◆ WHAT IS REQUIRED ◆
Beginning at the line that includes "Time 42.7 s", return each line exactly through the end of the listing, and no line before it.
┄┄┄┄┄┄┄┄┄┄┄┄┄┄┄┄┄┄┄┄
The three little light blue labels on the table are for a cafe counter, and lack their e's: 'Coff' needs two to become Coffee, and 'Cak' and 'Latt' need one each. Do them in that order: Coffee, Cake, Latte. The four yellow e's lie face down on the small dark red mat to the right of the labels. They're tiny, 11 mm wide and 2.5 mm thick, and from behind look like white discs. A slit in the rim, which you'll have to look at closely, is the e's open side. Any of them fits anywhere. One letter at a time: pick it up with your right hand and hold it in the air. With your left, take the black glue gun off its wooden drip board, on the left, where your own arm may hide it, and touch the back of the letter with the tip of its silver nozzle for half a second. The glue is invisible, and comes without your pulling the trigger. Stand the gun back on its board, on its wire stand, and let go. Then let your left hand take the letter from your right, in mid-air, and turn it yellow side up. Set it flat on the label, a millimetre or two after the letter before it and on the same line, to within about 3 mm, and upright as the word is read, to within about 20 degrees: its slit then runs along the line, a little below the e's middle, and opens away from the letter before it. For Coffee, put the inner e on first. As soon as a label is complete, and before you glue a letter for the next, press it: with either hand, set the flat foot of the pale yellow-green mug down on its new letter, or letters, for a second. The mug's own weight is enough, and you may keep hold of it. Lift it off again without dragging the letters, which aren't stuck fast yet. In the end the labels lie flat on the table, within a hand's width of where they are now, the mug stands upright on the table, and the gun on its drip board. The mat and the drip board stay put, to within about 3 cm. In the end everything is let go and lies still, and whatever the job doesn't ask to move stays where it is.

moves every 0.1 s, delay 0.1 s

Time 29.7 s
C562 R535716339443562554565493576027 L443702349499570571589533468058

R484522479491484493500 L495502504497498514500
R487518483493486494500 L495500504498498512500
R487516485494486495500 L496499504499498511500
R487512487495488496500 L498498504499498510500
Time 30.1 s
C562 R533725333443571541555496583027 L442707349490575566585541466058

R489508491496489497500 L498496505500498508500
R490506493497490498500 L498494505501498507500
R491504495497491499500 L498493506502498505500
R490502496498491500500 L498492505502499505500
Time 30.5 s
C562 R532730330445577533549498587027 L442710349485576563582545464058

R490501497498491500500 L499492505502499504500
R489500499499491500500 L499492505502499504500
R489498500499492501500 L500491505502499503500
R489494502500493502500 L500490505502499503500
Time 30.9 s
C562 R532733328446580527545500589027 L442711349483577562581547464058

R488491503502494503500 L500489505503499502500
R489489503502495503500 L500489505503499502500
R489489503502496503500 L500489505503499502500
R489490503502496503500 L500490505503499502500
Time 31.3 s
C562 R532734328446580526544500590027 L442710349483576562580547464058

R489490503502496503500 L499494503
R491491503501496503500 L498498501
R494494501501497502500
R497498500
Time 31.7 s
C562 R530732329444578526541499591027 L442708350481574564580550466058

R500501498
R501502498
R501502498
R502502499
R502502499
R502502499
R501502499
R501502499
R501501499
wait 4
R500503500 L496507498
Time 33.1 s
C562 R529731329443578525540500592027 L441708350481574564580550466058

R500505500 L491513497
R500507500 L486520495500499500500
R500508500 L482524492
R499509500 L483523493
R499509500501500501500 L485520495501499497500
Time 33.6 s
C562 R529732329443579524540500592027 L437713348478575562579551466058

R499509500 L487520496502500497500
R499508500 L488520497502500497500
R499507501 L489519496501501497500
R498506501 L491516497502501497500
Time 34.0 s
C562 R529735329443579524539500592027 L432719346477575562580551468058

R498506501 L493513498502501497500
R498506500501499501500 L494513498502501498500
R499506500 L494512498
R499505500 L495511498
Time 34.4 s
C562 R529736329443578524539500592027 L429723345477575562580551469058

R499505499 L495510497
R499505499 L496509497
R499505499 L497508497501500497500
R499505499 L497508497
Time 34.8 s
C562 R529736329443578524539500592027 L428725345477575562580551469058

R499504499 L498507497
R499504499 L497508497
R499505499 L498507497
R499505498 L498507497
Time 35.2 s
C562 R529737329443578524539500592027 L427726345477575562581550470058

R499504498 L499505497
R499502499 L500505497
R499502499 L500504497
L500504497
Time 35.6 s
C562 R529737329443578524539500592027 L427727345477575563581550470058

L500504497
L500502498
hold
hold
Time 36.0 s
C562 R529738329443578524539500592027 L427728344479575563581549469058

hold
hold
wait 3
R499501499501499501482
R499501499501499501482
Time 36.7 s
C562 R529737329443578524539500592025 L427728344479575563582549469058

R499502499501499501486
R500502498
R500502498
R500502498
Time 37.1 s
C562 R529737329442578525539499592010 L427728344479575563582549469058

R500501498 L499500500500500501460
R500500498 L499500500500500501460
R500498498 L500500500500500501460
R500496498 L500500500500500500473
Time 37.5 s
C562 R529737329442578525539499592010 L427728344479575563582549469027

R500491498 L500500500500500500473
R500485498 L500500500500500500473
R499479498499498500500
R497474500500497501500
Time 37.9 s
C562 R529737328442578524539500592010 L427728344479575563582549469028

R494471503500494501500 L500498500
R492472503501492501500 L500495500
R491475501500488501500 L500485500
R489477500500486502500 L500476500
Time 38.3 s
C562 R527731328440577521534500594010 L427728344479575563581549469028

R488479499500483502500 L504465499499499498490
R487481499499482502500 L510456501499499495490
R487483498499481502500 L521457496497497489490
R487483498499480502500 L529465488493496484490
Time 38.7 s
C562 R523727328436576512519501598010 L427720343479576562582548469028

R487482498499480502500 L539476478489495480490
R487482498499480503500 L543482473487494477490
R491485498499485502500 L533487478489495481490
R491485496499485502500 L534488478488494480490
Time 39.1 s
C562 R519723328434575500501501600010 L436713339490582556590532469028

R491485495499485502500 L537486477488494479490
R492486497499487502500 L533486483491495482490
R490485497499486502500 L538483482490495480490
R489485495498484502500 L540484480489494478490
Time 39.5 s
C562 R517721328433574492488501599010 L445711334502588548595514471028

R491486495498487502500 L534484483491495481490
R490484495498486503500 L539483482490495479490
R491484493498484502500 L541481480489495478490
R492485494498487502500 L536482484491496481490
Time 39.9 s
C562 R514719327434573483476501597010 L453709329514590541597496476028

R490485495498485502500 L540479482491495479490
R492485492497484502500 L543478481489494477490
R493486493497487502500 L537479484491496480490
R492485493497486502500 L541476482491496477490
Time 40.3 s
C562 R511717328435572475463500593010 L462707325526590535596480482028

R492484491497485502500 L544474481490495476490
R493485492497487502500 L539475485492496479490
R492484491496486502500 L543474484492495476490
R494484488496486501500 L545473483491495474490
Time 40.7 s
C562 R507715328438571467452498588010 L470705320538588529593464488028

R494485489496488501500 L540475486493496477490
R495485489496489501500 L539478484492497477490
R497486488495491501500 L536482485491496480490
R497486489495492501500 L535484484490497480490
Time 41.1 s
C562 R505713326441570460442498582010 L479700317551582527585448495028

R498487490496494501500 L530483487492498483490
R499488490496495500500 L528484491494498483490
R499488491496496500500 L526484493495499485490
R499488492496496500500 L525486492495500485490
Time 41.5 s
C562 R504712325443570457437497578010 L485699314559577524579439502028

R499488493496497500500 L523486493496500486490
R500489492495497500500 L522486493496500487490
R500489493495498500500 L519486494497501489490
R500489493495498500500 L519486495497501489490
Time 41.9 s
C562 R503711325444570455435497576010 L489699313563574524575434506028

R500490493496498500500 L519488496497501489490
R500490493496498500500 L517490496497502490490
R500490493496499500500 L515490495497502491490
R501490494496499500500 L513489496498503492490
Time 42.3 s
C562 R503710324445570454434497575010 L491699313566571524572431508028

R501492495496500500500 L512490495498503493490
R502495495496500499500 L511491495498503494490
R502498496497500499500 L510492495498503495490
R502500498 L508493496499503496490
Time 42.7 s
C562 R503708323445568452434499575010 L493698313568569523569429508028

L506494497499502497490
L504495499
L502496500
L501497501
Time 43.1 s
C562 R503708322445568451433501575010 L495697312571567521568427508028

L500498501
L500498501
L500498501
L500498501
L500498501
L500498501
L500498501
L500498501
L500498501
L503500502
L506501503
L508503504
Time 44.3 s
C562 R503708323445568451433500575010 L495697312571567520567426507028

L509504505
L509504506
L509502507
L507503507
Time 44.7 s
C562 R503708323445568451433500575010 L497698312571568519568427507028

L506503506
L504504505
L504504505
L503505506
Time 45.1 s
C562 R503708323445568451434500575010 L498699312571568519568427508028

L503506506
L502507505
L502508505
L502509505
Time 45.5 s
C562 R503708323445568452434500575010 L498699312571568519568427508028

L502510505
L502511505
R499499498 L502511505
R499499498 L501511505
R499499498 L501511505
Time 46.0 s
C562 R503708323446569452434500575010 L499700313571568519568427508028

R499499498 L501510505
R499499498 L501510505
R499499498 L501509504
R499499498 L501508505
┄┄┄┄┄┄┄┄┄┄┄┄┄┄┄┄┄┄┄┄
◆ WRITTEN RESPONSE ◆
Time 42.7 s
C562 R503708323445568452434499575010 L493698313568569523569429508028

L506494497499502497490
L504495499
L502496500
L501497501
Time 43.1 s
C562 R503708322445568451433501575010 L495697312571567521568427508028

L500498501
L500498501
L500498501
L500498501
L500498501
L500498501
L500498501
L500498501
L500498501
L503500502
L506501503
L508503504
Time 44.3 s
C562 R503708323445568451433500575010 L495697312571567520567426507028

L509504505
L509504506
L509502507
L507503507
Time 44.7 s
C562 R503708323445568451433500575010 L497698312571568519568427507028

L506503506
L504504505
L504504505
L503505506
Time 45.1 s
C562 R503708323445568451434500575010 L498699312571568519568427508028

L503506506
L502507505
L502508505
L502509505
Time 45.5 s
C562 R503708323445568452434500575010 L498699312571568519568427508028

L502510505
L502511505
R499499498 L502511505
R499499498 L501511505
R499499498 L501511505
Time 46.0 s
C562 R503708323446569452434500575010 L499700313571568519568427508028

R499499498 L501510505
R499499498 L501510505
R499499498 L501509504
R499499498 L501508505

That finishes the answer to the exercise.